Automatic light control circuit curtains

The circuit operates as follows: each morning, light enters the silicon photocell, generating a force that causes transistor VT1 to conduct. As a result, capacitor C charges, leading to an increase in voltage. This rising voltage causes the emitter current of VT2 to gradually increase until it reaches the trigger current of the thyristor, which then conducts. This triggers relay K, converting its contacts and causing the DC motor to spin in a positive direction, which drives the curtains to move slowly to a stop.

The described circuit utilizes a silicon photocell as a light sensor, which plays a crucial role in initiating the operation at dawn. The photocell converts light energy into an electrical signal, effectively acting as a switch that activates the circuit when the ambient light level exceeds a certain threshold.

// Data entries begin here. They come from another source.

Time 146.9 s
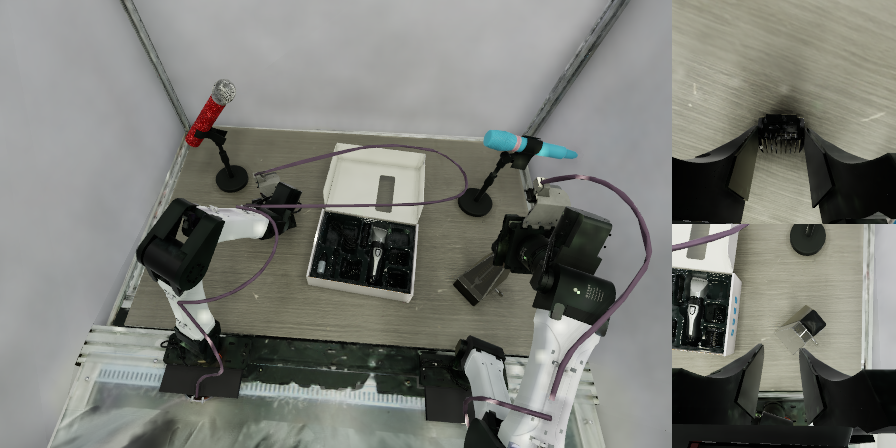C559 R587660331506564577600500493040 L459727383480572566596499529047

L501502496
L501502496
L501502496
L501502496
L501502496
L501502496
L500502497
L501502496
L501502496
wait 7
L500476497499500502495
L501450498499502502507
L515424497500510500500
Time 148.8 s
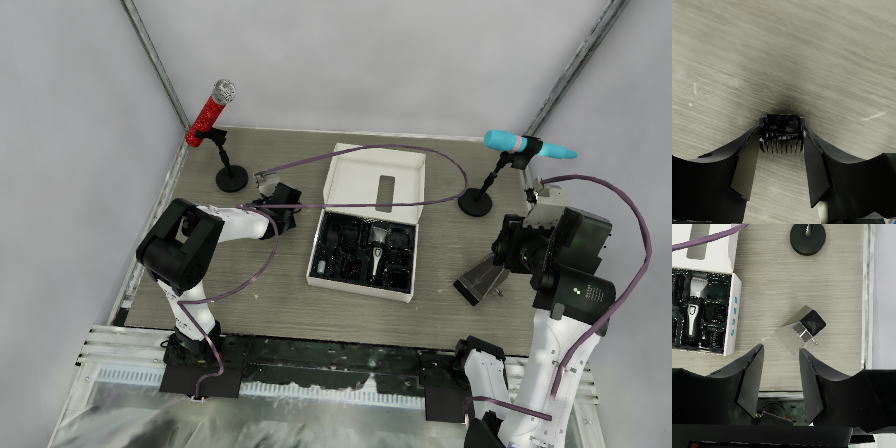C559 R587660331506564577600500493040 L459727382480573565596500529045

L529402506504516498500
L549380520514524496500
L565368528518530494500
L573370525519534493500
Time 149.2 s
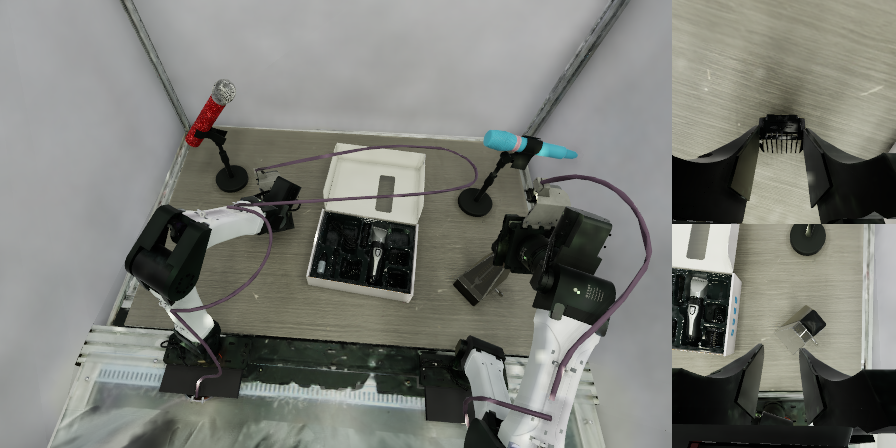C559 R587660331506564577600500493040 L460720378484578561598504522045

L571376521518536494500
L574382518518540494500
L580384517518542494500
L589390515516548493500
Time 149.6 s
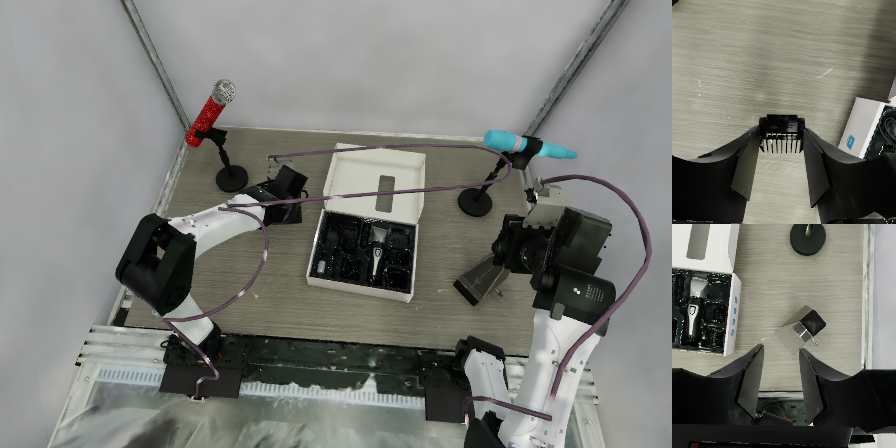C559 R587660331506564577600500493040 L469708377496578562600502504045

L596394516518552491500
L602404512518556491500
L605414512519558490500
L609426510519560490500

Transistor VT1 is employed as a signal amplifier and switch. When the photocell detects sufficient light, it generates a base current for VT1, allowing it to conduct. This conduction enables capacitor C to charge, which is integral to the timing aspect of the circuit. The increase in voltage across capacitor C is a critical parameter, as it influences the operation of subsequent components.

Transistor VT2, which operates in conjunction with capacitor C, functions as a further amplifier and current controller. As the voltage rises, the emitter current of VT2 increases. This gradual increase is essential because it ensures that the thyristor receives the necessary gate trigger current at the right moment. The thyristor, known for its ability to handle high currents and voltages, remains off until the gate current reaches its threshold, at which point it switches on, allowing current to flow through.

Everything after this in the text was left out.